By Bryan Stauffer
Entering Friday’s American Athletic Conference match up against divisional opponent University of Central Florida, then No. 8 Louisville was playing as good of football as anybody in the country.
They had yet to trail an opponent and were a perfect 6-0 (2-0) on the season.
Little did the Cardinals know that both of those feats would be jeopardized in a span of 4:20 late in the third quarter.
After Louisville jumped out to a 28-7 lead with eight minutes remaining in the third quarter, UCF began to do the improbable.
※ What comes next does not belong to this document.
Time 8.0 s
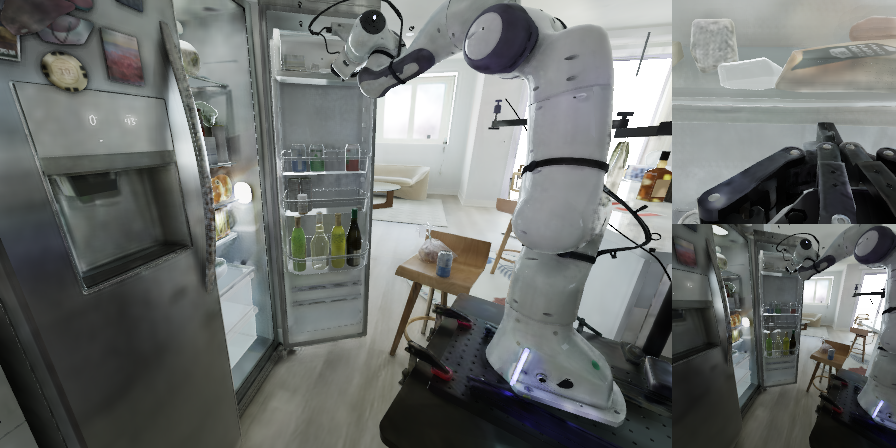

The Knights put together three straight touchdown drives courtesy of workhorse back Storm Johnson and a few Cardinals mishaps that set up two touchdowns for the Knights.
UCF’s eventual game-tying touchdown with 30 seconds left in the third capped off a 21-point run in just under four and a half minutes. Their field goal to open the fourth quarter gave them 24 unanswered points.
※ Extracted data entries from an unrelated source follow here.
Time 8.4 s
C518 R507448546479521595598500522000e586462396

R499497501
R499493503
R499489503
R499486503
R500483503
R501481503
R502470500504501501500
For the first time all season, Louisville not only found itself fighting for its national championship life, but the scenario also gave professional scouts the opportunity to watch the potential No. 1 pick in 2014’s NFL draft, quarterback Teddy Bridgewater, perform under pressure and from behind in a game.
Given Louisville’s weak strength of schedule, this was a rare chance for scouts to evaluate the Miami-native with the game, and his team’s season, on the line.
How would he react?
Down 31-28, Bridgewater led the Cardinals on a scoring drive with three minutes remaining in the game to give Louisville a four-point edge.
The ensuing outcome rested on the shoulders of Louisville’s defense, a unit that had only surrendered 44 points in its previous six games.
In just under two and a half minutes, UCF marched 75 yards and scored on quarterback Blake Bortles’ second touchdown pass of the day.
Louisville was able to reach midfield on its final drive after Bridgewater scrambled for 11 yards and completed a pass for another 15, but on the last play of the game, as time expired, his 50-yard hail mary pass fell incomplete in the endzone.
With that final pass went Louisville’s unbeaten record and its only shot at competing for a national championship.